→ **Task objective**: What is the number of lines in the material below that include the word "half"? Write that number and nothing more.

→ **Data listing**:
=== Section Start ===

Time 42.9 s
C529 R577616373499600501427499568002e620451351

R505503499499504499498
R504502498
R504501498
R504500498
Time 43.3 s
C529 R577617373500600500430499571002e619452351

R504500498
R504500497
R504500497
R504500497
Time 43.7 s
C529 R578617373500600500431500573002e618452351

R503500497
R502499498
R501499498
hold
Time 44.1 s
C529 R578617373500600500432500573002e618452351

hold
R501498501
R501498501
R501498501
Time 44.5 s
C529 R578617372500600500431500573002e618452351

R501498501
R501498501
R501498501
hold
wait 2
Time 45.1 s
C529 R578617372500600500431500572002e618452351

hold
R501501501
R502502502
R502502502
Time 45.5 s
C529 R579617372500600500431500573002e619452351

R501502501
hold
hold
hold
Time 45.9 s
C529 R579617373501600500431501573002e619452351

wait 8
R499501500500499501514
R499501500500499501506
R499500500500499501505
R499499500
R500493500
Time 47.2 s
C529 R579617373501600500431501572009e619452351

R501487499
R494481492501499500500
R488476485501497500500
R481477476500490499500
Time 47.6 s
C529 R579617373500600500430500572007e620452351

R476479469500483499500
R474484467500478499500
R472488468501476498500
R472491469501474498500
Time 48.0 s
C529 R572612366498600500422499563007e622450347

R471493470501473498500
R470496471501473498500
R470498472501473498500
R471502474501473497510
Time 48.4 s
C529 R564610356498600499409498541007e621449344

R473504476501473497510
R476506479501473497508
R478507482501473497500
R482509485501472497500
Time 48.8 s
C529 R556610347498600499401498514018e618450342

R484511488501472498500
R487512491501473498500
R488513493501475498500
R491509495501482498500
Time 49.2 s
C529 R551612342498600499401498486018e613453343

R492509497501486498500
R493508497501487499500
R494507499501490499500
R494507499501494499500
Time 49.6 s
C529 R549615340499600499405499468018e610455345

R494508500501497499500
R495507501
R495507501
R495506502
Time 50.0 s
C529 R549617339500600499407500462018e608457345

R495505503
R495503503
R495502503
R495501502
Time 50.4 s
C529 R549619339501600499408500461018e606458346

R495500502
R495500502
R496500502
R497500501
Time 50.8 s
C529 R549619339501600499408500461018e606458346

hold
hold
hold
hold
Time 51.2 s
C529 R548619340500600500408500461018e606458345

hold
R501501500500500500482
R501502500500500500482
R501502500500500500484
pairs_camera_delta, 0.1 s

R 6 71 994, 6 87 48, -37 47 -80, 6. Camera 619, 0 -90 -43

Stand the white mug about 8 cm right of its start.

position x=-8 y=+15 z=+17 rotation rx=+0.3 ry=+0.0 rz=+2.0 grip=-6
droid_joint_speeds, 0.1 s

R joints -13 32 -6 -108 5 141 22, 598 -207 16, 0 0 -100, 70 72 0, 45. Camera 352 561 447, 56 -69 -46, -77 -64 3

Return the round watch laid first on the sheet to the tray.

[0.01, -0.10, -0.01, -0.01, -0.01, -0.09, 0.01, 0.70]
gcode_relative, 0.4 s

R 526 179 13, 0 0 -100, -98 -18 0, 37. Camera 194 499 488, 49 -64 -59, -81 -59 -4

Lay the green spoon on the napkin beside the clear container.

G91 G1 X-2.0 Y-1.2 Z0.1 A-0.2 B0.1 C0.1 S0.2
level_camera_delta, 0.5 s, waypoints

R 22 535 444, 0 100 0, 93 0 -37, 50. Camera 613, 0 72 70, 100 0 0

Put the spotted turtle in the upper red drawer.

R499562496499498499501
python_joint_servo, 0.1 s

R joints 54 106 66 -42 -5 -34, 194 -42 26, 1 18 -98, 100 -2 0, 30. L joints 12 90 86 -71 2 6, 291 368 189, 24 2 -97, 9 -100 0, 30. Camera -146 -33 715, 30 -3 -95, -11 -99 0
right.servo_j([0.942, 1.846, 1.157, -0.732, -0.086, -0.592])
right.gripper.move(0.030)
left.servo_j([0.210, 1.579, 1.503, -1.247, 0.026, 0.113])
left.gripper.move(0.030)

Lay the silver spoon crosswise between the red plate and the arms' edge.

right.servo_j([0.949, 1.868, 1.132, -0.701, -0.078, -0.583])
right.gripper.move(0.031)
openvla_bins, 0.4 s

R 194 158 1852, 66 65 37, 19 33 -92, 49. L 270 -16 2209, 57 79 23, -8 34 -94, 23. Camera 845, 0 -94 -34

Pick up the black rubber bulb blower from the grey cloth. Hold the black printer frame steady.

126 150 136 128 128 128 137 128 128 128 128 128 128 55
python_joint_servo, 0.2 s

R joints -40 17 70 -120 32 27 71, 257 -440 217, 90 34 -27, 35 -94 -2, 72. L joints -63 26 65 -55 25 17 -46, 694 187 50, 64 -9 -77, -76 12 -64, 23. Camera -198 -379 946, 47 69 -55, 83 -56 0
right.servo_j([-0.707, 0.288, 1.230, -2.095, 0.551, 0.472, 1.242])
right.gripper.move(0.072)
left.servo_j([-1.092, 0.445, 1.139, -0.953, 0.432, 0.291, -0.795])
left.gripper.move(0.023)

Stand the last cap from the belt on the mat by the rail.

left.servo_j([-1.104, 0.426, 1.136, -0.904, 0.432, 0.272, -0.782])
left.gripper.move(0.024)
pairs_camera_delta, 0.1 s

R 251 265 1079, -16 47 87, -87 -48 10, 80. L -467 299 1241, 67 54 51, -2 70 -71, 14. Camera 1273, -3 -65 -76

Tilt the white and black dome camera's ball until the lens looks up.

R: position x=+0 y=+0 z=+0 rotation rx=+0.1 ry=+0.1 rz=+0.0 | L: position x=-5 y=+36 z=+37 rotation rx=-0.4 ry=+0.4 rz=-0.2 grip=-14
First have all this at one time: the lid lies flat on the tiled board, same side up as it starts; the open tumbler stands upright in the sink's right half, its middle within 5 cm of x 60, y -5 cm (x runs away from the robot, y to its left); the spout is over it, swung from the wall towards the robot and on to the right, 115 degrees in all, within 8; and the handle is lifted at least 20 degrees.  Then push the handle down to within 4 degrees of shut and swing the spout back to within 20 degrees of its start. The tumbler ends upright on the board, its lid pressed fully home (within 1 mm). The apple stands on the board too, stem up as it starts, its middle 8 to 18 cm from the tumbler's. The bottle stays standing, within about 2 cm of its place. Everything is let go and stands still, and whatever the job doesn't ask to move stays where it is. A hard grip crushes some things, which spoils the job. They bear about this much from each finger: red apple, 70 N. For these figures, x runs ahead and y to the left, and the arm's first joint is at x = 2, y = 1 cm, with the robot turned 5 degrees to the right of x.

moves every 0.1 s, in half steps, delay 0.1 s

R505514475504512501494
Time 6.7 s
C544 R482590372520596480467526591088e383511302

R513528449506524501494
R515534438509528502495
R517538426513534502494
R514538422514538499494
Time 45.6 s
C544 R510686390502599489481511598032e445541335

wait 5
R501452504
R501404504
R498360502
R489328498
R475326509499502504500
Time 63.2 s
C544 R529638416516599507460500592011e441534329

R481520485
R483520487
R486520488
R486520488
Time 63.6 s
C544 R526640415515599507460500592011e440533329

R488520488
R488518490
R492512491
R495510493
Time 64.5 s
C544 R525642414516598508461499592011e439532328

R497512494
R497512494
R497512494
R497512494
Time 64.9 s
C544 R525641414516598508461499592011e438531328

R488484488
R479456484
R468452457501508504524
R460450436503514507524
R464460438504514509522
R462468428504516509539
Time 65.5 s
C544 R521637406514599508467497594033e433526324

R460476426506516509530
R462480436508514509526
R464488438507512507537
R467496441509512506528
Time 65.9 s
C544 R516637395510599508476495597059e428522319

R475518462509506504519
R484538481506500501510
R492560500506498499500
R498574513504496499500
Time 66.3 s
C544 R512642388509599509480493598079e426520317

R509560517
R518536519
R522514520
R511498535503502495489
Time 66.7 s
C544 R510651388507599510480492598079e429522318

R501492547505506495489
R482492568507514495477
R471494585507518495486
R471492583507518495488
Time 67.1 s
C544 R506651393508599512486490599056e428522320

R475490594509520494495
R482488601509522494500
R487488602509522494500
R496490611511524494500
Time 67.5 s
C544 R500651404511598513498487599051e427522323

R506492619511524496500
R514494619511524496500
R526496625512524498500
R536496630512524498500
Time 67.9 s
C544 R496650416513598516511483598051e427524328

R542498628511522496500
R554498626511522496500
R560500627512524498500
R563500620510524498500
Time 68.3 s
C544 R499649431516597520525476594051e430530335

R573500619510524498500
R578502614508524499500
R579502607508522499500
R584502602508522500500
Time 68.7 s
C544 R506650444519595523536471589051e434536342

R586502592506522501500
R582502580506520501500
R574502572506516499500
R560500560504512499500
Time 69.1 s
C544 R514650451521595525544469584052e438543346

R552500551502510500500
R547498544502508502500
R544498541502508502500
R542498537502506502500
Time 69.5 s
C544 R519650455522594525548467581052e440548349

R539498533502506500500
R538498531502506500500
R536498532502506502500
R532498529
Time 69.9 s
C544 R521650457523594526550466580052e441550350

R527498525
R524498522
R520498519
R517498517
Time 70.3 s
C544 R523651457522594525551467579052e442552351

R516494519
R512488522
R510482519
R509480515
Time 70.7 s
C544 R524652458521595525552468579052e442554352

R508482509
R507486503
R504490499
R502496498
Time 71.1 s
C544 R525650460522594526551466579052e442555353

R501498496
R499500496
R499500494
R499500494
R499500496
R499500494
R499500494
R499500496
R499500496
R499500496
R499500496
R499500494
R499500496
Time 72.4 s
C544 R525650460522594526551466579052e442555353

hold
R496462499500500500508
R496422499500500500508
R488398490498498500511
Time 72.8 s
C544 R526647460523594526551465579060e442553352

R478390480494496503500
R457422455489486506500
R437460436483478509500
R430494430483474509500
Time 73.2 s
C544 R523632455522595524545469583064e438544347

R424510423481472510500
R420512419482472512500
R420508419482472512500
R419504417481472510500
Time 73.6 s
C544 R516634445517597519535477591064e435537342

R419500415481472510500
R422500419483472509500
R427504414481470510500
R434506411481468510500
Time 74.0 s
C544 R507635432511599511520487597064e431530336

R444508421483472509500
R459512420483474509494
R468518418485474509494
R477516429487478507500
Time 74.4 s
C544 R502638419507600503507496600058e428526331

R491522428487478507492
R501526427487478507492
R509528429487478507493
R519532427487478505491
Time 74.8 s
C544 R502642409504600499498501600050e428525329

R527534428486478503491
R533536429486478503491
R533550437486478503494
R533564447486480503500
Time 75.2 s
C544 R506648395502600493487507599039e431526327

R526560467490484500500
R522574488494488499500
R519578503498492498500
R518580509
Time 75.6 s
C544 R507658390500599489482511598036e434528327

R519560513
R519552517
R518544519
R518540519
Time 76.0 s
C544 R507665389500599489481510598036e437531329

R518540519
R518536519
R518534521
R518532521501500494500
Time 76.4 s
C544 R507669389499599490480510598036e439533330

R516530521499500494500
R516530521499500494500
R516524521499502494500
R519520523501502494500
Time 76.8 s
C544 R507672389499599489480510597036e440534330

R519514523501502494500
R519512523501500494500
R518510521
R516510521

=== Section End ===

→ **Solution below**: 2